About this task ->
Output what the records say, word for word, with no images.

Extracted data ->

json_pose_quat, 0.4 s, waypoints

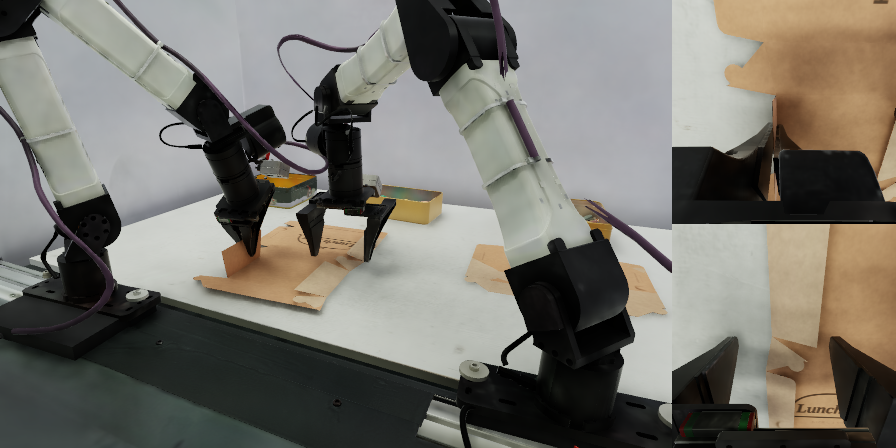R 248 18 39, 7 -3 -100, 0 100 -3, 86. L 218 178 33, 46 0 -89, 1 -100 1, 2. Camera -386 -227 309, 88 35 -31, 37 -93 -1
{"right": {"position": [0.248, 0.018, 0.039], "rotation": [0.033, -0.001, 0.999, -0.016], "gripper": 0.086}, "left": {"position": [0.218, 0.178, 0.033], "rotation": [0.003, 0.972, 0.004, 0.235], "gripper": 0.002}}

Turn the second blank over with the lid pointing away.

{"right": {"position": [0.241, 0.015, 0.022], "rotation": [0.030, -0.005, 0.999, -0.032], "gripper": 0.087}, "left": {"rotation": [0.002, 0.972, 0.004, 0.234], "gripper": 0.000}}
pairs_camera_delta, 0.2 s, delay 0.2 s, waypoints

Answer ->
json_pose_quat, 0.4 s, waypoints

R 248 18 39, 7 -3 -100, 0 100 -3, 86. L 218 178 33, 46 0 -89, 1 -100 1, 2. Camera -386 -227 309, 88 35 -31, 37 -93 -1
{"right": {"position": [0.248, 0.018, 0.039], "rotation": [0.033, -0.001, 0.999, -0.016], "gripper": 0.086}, "left": {"position": [0.218, 0.178, 0.033], "rotation": [0.003, 0.972, 0.004, 0.235], "gripper": 0.002}}

Turn the second blank over with the lid pointing away.

{"right": {"position": [0.241, 0.015, 0.022], "rotation": [0.030, -0.005, 0.999, -0.032], "gripper": 0.087}, "left": {"rotation": [0.002, 0.972, 0.004, 0.234], "gripper": 0.000}}
pairs_camera_delta, 0.2 s, delay 0.2 s, waypoints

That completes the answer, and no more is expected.